Pemandangan seperti itulah yang selama berbulan-bulan dirasakan nelayan di Tempat Pelelangan Ikan (TPI) Klidang Lor, Kabupaten Batang. 

Namun dengan rencana Pemkab Batang akan melakukan pengerukan, menjadi harapan bagi para nelayan.

Baca juga: Normalisasi Sungai Jadi Solusi Cepat, PUPR Batang Siapkan Anggaran 2026

Deru eskavator memecah kesunyian muara, mengeruk endapan lumpur yang selama ini menjadi penghalang tak kasatmata bagi perahu nelayan.

“Kalau air surut, kapal sering mentok. Mau tidak mau ditarik. Itu bisa nambah biaya sampai ratusan ribu,” kata Suparno kepada Tribunjateng, Selasa (20/1/2026).

Pendangkalan muara Sungai Sambong memang telah menjadi keluhan lama.

Kedalaman air yang kini tinggal sekitar satu meter membuat kapal nelayan kesulitan keluar-masuk dermaga, terutama saat surut. 

Kondisi ini tak hanya memperlambat distribusi hasil tangkapan, tetapi juga menggerus pendapatan nelayan kecil.

Plt Kepala Dinas Kelautan dan Perikanan (DKP) Batang, Agung Wisnu Bharata, turun langsung meninjau pengerukan.

Ia memastikan proses normalisasi berjalan sesuai rencana demi mengembalikan fungsi muara.

“Karena ini sudah dangkal, kedalamannya mungkin tinggal satu meter, sehingga kapal tidak bisa masuk. Maka hari ini kita cek langsung pengerukan di muara Sungai Sambong, tepatnya di TPI Klidang Lor,” kata Agung.

Bagi nelayan, pengerukan ini bukan sekadar proyek infrastruktur, melainkan penopang hidup. 

Dengan muara yang kembali dalam, kapal tak lagi perlu ditarik manual, dan biaya tambahan yang selama ini membebani bisa ditekan.

“Tujuan pengerukan untuk mempermudah lalu lintas kapal masuk dan keluar. Kalau tidak dikeruk, kapalnya harus ditarik dan itu butuh biaya tambahan yang cukup besar bagi nelayan,” jelasnya.

Tak hanya berdampak pada ekonomi pesisir, normalisasi muara sepanjang kurang lebih 300 meter ini juga menjadi tameng warga Sambong dari ancaman banjir musiman. 

Di tengah intensitas hujan yang meningkat, aliran sungai yang tersendat berpotensi meluap ke permukiman.
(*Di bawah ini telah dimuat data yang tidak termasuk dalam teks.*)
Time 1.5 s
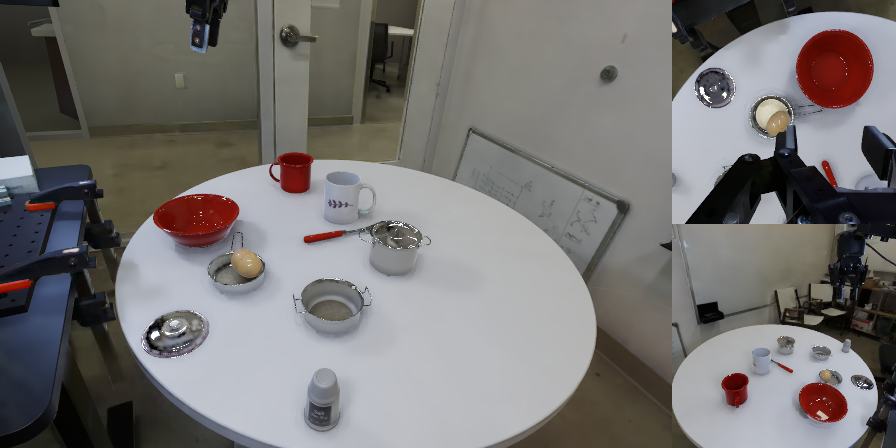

“Kalau muaranya lebih dalam, air hujan bisa cepat mengalir ke laut. Ini untuk meminimalisir banjir di wilayah Sungai Sambong,” ucapnya.
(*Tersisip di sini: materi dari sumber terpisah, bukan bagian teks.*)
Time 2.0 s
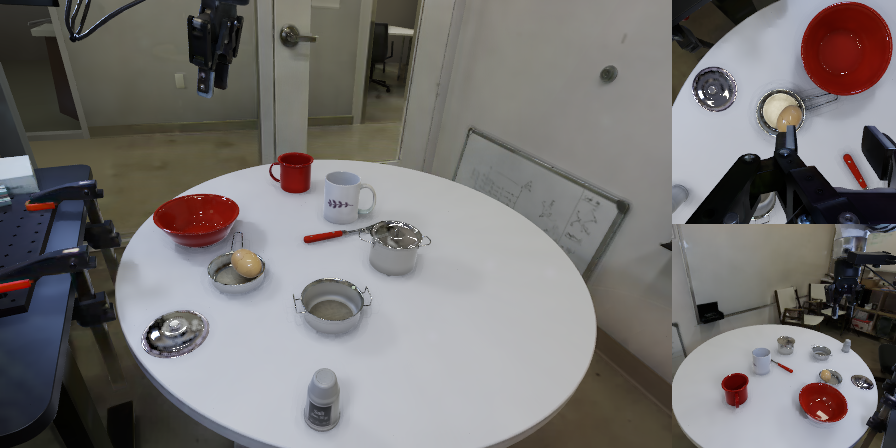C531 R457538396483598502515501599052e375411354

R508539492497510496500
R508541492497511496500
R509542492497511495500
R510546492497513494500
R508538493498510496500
Pengerukan Sungai Sambong sendiri bukan pekerjaan sekali jadi. 

Pemerintah daerah telah menjadwalkan kegiatan ini rutin setiap tahun selama total 75 hari, dengan tahap awal 15 hari pengerjaan intensif di bulan pertama.

Di tepi muara, Suparno kembali tersenyum. 

Baginya, pengerukan ini bukan hanya soal lumpur yang diangkat, tetapi tentang perahu yang kembali lancar berlayar, biaya yang bisa ditekan, dan rasa aman saat musim hujan datang.

Harapan itu kini mulai mengalir, seiring air Sungai Sambong yang perlahan kembali menemukan jalannya ke laut. (Ito)

© Copyright @2026 LIDEA. All Rights Reserved.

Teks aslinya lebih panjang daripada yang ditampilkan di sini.